I couldn't figure out where and what the issue is. I have ensured that I'm only returning 2 values (caption and title), but I am unsure where the other 2 values are coming from.

here is my function for the image model:

def generate_caption_and_title(image_path, device): 
# Load the BLIP model and processor
processor = BlipProcessor.from_pretrained("Salesforce/blip-image-captioning-base")
model = BlipForConditionalGeneration.from_pretrained("Salesforce/blip-image-captioning-base")
# Move the model to the selected device (CPU or GPU)
model.to(device)
try:
    # Open the image
    image = Image.open(image_path).convert("RGB")

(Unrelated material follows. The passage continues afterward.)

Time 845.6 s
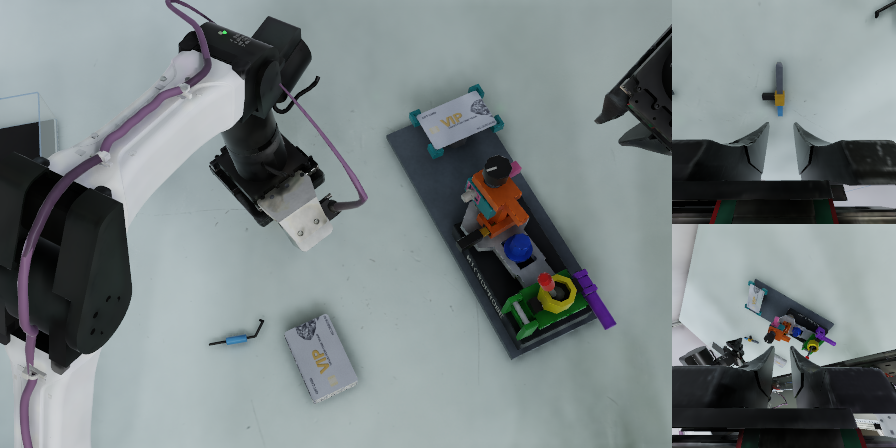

    # Generate the caption (Description)
    description_prompt = "Describe this image in detail."
    inputs_description = processor(image, text=description_prompt, return_tensors="pt").to(device)
    description_ids = model.generate(
        inputs_description['input_ids'],
        max_length=50,
        num_beams=5,
        early_stopping=True
    )
    caption = processor.decode(description_ids[0], skip_special_tokens=True)

    # Generate a title (can be the first few words or a summary of the caption)
    title_prompt = "Provide a one-word title for this image."
    inputs_title = processor(image, text=title_prompt, return_tensors="pt").to(device)
    title_ids = model.generate(
        inputs_title['input_ids'],
        max_length=15,
        num_beams=5,
        early_stopping=True
    )
    title = processor.decode(title_ids[0], skip_special_tokens=True)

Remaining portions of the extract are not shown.